We recently set up a special needs trust for for a family member. It is an important part of planning for the future of a disabled individual and has large consequences if done incorrectly.

Special Needs Trust

Special needs trusts, or supplemental needs trusts, provide the means to care for a disabled child (or adult) after the parents or guardians have passed away. It holds money that would typically be provided to children through an inheritance or through a lawsuit settlement. It also shelters money so the disabled individual cannot be taken advantage of financially.

Why It Is Important

To be eligible for SSI, an individual must have limited resources [1] (including cash, savings, stocks, land, vehicles and life insurance policies), which is defined as $2,000 for an individual or $3,000 for a couple. A house and one vehicle are excluded, as are special needs trusts.

Many parents would agree that you currently give your disabled child a better quality of life than $2,000 could provide. You don’t want their quality of living to decline after you are gone. However, leaving an inheritance directly would jeopardize the SSI and Medicaid benefits. Without these government programs, the individual would be worse off financially even after receiving the inheritance.

A special needs trust is created to keep the disabled individual eligible for government assistance and provide a quality of life consistent with what they received when their caregiver was alive.

Our experience

Here’s some of the things I learned when we had the trust made.

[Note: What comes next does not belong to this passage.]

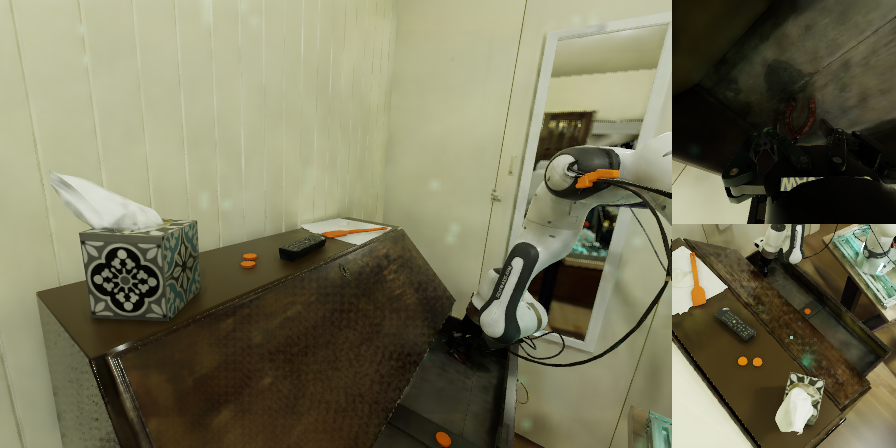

  • The trust cannot be created by the individual, so we created it for him.
  • We worked with a lawyer to create the document. We were not willing to take a risk disqualifying him from SSI or Medicaid, so a do-it-yourself document from the internet was out of the question.
  • There was another option about pooled trusts, but the remaining money would be distributed to a non-profit organization or the State. We did not look into this option, as we wanted the proceeds to be passed onto another family member when he dies.
  • The trust names the current and future trustees and beneficiaries. The future beneficiaries do not need to be disabled. The trust dissolves upon his death and pays the proceeds to the beneficiaries directly (or creates additional trusts for the children under 25).
  • The trusts are designed to provide money that focuses on quality of life above and beyond basic needs. The money can be used for special outings, vacations, and special interests such as a music class. It cannot be used for food, clothing and shelter.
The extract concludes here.